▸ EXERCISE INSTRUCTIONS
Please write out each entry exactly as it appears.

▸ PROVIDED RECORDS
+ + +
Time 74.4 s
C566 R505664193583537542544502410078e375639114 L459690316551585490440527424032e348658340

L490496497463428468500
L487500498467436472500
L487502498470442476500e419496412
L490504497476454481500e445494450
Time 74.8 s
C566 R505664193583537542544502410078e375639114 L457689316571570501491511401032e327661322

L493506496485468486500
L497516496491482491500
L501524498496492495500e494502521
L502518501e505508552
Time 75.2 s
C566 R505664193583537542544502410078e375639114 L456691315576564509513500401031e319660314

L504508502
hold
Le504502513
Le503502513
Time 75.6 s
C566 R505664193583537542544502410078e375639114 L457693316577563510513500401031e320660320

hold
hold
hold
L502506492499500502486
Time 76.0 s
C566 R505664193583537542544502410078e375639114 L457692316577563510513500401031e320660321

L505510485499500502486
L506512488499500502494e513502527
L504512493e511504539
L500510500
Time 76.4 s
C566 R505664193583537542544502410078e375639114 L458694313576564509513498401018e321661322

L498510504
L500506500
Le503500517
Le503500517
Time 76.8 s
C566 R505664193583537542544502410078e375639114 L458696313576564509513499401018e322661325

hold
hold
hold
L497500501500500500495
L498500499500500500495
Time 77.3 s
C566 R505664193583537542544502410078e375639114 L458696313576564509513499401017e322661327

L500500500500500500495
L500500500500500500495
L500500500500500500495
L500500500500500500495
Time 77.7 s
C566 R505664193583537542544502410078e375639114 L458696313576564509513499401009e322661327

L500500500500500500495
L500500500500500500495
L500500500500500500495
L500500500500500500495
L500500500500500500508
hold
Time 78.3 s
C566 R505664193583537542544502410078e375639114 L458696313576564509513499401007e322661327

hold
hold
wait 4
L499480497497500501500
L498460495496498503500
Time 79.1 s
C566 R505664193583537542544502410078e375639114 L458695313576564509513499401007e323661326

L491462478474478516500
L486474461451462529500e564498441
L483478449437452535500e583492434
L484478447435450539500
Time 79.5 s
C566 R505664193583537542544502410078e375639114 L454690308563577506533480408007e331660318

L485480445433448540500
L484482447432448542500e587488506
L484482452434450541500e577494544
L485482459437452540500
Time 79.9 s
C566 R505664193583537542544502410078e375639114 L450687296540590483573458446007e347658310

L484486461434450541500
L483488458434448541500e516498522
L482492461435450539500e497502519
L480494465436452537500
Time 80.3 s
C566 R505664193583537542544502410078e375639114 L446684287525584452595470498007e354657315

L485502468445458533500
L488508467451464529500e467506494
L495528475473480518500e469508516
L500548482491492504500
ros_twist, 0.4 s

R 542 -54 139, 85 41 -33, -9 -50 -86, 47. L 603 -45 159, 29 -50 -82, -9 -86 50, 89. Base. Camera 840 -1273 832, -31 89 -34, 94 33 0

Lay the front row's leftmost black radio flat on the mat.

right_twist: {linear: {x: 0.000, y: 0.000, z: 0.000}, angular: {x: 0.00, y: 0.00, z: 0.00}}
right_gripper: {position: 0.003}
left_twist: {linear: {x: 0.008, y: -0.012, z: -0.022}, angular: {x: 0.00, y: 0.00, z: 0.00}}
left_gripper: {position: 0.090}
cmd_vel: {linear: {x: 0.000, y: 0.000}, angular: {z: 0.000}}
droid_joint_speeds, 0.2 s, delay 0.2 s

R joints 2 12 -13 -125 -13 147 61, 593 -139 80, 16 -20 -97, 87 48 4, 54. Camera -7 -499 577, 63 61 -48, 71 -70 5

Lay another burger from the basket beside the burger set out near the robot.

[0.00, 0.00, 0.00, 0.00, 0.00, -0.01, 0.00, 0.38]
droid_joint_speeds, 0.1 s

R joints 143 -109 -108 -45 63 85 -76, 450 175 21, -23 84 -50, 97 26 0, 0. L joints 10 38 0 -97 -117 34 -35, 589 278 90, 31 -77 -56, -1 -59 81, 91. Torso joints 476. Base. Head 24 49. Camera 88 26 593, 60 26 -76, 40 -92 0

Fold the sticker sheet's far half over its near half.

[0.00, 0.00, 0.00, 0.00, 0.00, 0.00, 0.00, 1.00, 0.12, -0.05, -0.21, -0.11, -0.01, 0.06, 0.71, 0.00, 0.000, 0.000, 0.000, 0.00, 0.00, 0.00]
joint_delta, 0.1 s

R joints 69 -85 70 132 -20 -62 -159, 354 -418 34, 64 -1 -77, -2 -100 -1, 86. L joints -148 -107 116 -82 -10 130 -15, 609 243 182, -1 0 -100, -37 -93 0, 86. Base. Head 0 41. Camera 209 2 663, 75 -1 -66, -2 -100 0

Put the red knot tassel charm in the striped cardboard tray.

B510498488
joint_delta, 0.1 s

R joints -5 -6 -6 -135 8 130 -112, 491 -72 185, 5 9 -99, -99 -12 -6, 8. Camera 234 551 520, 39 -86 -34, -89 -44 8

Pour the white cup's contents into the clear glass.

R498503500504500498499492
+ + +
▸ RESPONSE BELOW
Time 74.4 s
C566 R505664193583537542544502410078e375639114 L459690316551585490440527424032e348658340

L490496497463428468500
L487500498467436472500
L487502498470442476500e419496412
L490504497476454481500e445494450
Time 74.8 s
C566 R505664193583537542544502410078e375639114 L457689316571570501491511401032e327661322

L493506496485468486500
L497516496491482491500
L501524498496492495500e494502521
L502518501e505508552
Time 75.2 s
C566 R505664193583537542544502410078e375639114 L456691315576564509513500401031e319660314

L504508502
hold
Le504502513
Le503502513
Time 75.6 s
C566 R505664193583537542544502410078e375639114 L457693316577563510513500401031e320660320

hold
hold
hold
L502506492499500502486
Time 76.0 s
C566 R505664193583537542544502410078e375639114 L457692316577563510513500401031e320660321

L505510485499500502486
L506512488499500502494e513502527
L504512493e511504539
L500510500
Time 76.4 s
C566 R505664193583537542544502410078e375639114 L458694313576564509513498401018e321661322

L498510504
L500506500
Le503500517
Le503500517
Time 76.8 s
C566 R505664193583537542544502410078e375639114 L458696313576564509513499401018e322661325

hold
hold
hold
L497500501500500500495
L498500499500500500495
Time 77.3 s
C566 R505664193583537542544502410078e375639114 L458696313576564509513499401017e322661327

L500500500500500500495
L500500500500500500495
L500500500500500500495
L500500500500500500495
Time 77.7 s
C566 R505664193583537542544502410078e375639114 L458696313576564509513499401009e322661327

L500500500500500500495
L500500500500500500495
L500500500500500500495
L500500500500500500495
L500500500500500500508
hold
Time 78.3 s
C566 R505664193583537542544502410078e375639114 L458696313576564509513499401007e322661327

hold
hold
wait 4
L499480497497500501500
L498460495496498503500
Time 79.1 s
C566 R505664193583537542544502410078e375639114 L458695313576564509513499401007e323661326

L491462478474478516500
L486474461451462529500e564498441
L483478449437452535500e583492434
L484478447435450539500
Time 79.5 s
C566 R505664193583537542544502410078e375639114 L454690308563577506533480408007e331660318

L485480445433448540500
L484482447432448542500e587488506
L484482452434450541500e577494544
L485482459437452540500
Time 79.9 s
C566 R505664193583537542544502410078e375639114 L450687296540590483573458446007e347658310

L484486461434450541500
L483488458434448541500e516498522
L482492461435450539500e497502519
L480494465436452537500
Time 80.3 s
C566 R505664193583537542544502410078e375639114 L446684287525584452595470498007e354657315

L485502468445458533500
L488508467451464529500e467506494
L495528475473480518500e469508516
L500548482491492504500
ros_twist, 0.4 s

R 542 -54 139, 85 41 -33, -9 -50 -86, 47. L 603 -45 159, 29 -50 -82, -9 -86 50, 89. Base. Camera 840 -1273 832, -31 89 -34, 94 33 0

Lay the front row's leftmost black radio flat on the mat.

right_twist: {linear: {x: 0.000, y: 0.000, z: 0.000}, angular: {x: 0.00, y: 0.00, z: 0.00}}
right_gripper: {position: 0.003}
left_twist: {linear: {x: 0.008, y: -0.012, z: -0.022}, angular: {x: 0.00, y: 0.00, z: 0.00}}
left_gripper: {position: 0.090}
cmd_vel: {linear: {x: 0.000, y: 0.000}, angular: {z: 0.000}}
droid_joint_speeds, 0.2 s, delay 0.2 s

R joints 2 12 -13 -125 -13 147 61, 593 -139 80, 16 -20 -97, 87 48 4, 54. Camera -7 -499 577, 63 61 -48, 71 -70 5

Lay another burger from the basket beside the burger set out near the robot.

[0.00, 0.00, 0.00, 0.00, 0.00, -0.01, 0.00, 0.38]
droid_joint_speeds, 0.1 s

R joints 143 -109 -108 -45 63 85 -76, 450 175 21, -23 84 -50, 97 26 0, 0. L joints 10 38 0 -97 -117 34 -35, 589 278 90, 31 -77 -56, -1 -59 81, 91. Torso joints 476. Base. Head 24 49. Camera 88 26 593, 60 26 -76, 40 -92 0

Fold the sticker sheet's far half over its near half.

[0.00, 0.00, 0.00, 0.00, 0.00, 0.00, 0.00, 1.00, 0.12, -0.05, -0.21, -0.11, -0.01, 0.06, 0.71, 0.00, 0.000, 0.000, 0.000, 0.00, 0.00, 0.00]
joint_delta, 0.1 s

R joints 69 -85 70 132 -20 -62 -159, 354 -418 34, 64 -1 -77, -2 -100 -1, 86. L joints -148 -107 116 -82 -10 130 -15, 609 243 182, -1 0 -100, -37 -93 0, 86. Base. Head 0 41. Camera 209 2 663, 75 -1 -66, -2 -100 0

Put the red knot tassel charm in the striped cardboard tray.

B510498488
joint_delta, 0.1 s

R joints -5 -6 -6 -135 8 130 -112, 491 -72 185, 5 9 -99, -99 -12 -6, 8. Camera 234 551 520, 39 -86 -34, -89 -44 8

Pour the white cup's contents into the clear glass.

R498503500504500498499492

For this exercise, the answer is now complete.